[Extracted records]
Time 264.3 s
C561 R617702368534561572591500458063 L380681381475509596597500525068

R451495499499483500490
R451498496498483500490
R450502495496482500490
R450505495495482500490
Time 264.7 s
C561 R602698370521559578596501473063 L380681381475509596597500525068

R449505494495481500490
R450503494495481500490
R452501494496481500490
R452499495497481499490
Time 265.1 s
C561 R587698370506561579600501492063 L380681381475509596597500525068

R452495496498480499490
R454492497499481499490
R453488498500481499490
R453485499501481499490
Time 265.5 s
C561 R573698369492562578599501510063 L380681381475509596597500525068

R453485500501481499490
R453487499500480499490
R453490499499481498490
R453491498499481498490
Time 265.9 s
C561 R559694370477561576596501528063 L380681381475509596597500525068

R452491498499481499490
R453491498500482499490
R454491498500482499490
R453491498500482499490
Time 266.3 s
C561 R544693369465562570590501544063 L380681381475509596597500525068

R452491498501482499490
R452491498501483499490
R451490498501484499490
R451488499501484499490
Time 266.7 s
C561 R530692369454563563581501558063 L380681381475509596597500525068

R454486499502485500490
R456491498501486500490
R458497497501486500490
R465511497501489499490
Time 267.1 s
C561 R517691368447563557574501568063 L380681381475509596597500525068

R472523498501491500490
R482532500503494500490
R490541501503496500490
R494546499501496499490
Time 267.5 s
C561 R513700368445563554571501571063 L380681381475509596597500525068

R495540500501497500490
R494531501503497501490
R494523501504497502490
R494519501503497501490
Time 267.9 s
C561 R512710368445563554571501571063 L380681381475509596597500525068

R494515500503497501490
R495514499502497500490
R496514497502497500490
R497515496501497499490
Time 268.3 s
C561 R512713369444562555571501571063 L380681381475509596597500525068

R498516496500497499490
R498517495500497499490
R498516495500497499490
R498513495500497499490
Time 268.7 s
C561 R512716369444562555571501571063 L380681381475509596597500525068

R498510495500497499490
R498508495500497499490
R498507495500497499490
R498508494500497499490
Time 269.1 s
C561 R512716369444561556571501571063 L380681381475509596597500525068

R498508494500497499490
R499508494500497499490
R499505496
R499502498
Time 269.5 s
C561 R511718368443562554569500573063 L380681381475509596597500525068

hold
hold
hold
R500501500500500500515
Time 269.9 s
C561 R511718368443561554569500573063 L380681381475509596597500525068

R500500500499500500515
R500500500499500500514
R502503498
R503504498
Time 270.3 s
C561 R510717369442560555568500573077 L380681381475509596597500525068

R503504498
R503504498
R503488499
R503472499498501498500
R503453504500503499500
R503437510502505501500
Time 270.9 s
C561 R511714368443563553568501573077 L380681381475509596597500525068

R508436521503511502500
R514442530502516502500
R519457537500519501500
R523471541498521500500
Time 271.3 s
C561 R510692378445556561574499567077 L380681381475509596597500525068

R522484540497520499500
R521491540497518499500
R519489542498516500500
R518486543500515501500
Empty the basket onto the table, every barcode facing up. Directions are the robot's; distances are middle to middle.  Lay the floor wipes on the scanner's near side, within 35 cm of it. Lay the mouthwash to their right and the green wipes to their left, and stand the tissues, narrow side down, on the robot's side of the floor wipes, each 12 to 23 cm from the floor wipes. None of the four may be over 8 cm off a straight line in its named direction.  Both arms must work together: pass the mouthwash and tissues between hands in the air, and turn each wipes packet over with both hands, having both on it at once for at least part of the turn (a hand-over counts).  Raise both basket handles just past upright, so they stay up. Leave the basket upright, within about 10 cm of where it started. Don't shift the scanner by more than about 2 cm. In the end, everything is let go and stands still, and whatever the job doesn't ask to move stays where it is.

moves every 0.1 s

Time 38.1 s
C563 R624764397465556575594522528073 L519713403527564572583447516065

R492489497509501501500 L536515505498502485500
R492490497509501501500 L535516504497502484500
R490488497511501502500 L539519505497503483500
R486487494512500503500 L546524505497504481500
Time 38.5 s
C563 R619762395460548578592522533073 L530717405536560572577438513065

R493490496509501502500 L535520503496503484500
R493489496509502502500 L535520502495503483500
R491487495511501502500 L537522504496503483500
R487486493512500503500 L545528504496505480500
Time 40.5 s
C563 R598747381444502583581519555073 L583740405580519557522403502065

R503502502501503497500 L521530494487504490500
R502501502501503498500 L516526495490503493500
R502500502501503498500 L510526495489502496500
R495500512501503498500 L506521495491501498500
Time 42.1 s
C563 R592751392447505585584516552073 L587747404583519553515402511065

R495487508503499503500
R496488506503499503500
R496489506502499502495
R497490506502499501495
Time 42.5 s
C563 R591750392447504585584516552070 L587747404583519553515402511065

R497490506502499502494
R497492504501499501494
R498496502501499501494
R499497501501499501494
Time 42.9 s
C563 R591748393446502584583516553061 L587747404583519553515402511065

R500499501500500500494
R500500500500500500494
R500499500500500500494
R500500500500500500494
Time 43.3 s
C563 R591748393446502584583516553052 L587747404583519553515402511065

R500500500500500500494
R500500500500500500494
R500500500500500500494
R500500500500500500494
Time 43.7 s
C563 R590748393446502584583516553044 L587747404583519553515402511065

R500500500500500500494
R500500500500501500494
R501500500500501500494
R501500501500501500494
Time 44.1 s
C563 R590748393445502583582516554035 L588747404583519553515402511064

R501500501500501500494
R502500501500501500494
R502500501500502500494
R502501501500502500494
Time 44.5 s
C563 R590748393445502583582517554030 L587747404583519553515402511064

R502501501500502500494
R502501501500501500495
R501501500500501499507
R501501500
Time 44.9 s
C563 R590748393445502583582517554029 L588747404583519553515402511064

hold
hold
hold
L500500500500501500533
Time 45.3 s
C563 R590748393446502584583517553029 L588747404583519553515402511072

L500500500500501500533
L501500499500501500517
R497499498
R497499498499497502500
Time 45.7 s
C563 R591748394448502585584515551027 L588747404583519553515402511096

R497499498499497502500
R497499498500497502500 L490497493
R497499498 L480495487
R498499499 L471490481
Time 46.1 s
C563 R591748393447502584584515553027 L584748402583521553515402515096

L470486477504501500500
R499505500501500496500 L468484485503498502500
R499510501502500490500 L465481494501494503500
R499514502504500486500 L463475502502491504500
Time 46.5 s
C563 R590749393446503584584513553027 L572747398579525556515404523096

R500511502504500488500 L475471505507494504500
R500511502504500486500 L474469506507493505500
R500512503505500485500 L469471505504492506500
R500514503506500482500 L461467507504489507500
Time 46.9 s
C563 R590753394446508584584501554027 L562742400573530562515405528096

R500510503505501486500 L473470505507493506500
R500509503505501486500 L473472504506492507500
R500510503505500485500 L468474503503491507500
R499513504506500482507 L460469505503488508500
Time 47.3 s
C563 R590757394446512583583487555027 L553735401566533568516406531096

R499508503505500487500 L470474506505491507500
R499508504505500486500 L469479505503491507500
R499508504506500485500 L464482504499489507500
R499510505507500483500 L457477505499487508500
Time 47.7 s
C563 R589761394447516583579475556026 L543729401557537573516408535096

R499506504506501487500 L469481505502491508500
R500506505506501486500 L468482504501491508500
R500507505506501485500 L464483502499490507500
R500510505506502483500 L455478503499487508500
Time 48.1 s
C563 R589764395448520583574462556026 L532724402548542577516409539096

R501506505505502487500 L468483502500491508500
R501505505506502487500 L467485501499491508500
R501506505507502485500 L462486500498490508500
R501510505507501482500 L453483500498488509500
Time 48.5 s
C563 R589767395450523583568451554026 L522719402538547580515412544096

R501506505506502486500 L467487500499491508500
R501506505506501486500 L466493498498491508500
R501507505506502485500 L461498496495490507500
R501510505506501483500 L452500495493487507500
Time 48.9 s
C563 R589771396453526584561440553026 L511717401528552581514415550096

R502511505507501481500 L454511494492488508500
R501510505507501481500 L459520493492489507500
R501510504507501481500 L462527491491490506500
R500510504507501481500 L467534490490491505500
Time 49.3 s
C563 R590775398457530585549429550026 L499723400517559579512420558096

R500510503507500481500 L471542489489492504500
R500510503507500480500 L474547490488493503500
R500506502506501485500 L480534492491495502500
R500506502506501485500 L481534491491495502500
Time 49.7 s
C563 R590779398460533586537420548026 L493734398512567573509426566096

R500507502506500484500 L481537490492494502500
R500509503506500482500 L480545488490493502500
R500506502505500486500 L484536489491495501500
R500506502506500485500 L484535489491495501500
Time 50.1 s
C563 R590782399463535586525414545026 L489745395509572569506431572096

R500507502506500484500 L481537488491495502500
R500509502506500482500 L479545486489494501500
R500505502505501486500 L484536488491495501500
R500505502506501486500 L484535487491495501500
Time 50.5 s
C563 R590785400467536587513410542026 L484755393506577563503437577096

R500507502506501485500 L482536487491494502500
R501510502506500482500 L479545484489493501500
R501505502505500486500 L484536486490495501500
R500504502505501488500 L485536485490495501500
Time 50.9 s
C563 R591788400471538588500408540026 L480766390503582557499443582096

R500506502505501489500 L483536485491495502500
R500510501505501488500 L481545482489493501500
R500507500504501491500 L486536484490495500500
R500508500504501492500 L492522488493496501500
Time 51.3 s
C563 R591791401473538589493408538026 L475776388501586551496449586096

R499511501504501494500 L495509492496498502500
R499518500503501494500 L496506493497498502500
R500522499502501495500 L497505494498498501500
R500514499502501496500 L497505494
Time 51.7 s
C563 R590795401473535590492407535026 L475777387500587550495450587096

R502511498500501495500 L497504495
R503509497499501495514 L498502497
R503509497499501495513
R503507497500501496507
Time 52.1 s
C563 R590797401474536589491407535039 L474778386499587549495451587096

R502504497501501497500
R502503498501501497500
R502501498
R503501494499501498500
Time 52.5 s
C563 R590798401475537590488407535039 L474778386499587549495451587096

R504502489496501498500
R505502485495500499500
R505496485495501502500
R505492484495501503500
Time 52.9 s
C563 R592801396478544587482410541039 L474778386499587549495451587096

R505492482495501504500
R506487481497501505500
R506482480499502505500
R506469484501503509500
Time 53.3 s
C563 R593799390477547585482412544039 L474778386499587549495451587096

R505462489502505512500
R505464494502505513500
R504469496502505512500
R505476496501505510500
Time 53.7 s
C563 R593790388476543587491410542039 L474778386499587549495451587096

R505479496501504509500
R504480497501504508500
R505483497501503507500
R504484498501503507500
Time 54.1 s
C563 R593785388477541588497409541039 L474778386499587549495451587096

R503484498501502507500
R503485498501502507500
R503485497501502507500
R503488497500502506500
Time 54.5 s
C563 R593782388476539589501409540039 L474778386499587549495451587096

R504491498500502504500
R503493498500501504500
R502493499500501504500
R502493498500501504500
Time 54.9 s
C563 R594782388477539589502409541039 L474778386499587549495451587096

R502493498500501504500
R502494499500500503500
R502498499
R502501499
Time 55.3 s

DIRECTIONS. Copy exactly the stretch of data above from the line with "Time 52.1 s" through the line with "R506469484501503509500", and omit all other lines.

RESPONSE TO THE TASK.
Time 52.1 s
C563 R590797401474536589491407535039 L474778386499587549495451587096

R502504497501501497500
R502503498501501497500
R502501498
R503501494499501498500
Time 52.5 s
C563 R590798401475537590488407535039 L474778386499587549495451587096

R504502489496501498500
R505502485495500499500
R505496485495501502500
R505492484495501503500
Time 52.9 s
C563 R592801396478544587482410541039 L474778386499587549495451587096

R505492482495501504500
R506487481497501505500
R506482480499502505500
R506469484501503509500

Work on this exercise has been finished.